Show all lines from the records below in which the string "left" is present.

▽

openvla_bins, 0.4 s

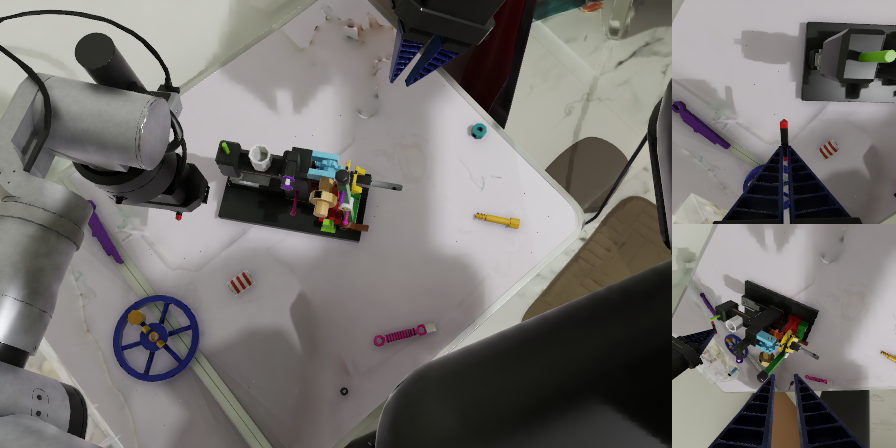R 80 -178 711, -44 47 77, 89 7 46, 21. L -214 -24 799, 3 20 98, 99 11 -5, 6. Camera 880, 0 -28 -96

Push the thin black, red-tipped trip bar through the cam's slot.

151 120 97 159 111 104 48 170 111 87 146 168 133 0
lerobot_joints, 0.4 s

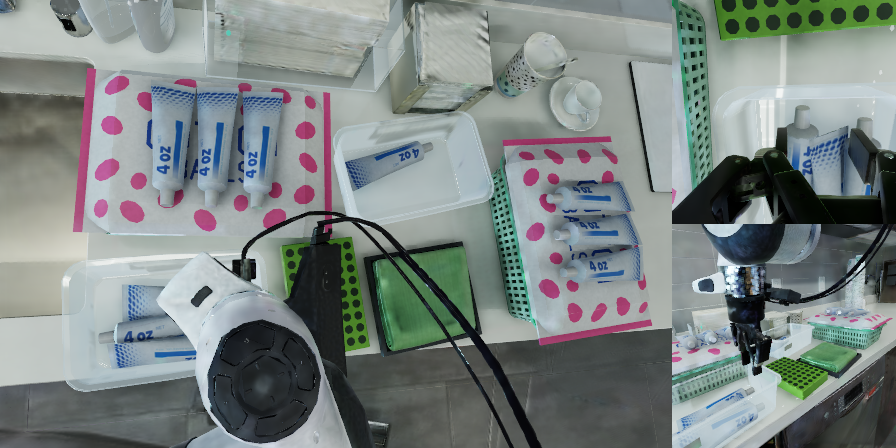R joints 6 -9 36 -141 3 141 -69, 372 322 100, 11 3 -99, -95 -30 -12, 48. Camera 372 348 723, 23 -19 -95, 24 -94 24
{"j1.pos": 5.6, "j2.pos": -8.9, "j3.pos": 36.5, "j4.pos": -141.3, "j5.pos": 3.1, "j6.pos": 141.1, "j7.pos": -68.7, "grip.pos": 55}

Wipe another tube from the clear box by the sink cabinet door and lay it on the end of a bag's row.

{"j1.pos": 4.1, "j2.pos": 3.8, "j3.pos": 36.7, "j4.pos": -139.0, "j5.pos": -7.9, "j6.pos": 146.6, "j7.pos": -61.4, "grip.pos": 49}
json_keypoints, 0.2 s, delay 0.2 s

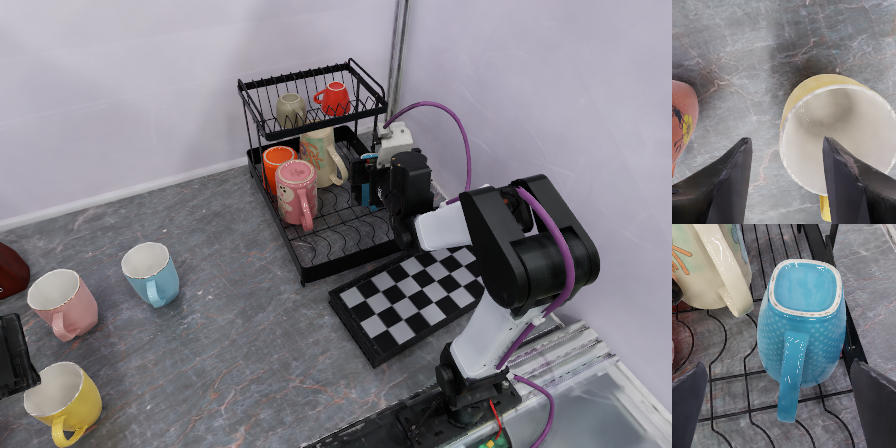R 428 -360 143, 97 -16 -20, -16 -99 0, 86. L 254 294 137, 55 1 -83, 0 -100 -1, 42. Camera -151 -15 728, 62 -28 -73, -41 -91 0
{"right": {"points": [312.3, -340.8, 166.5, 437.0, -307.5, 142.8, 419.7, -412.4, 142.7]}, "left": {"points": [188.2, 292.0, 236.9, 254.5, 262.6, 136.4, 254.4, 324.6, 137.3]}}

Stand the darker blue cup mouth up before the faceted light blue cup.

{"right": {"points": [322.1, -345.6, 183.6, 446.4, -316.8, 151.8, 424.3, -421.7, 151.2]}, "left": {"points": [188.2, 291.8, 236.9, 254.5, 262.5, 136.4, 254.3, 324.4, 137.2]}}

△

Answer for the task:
{"right": {"points": [312.3, -340.8, 166.5, 437.0, -307.5, 142.8, 419.7, -412.4, 142.7]}, "left": {"points": [188.2, 292.0, 236.9, 254.5, 262.6, 136.4, 254.4, 324.6, 137.3]}}
{"right": {"points": [322.1, -345.6, 183.6, 446.4, -316.8, 151.8, 424.3, -421.7, 151.2]}, "left": {"points": [188.2, 291.8, 236.9, 254.5, 262.5, 136.4, 254.3, 324.4, 137.2]}}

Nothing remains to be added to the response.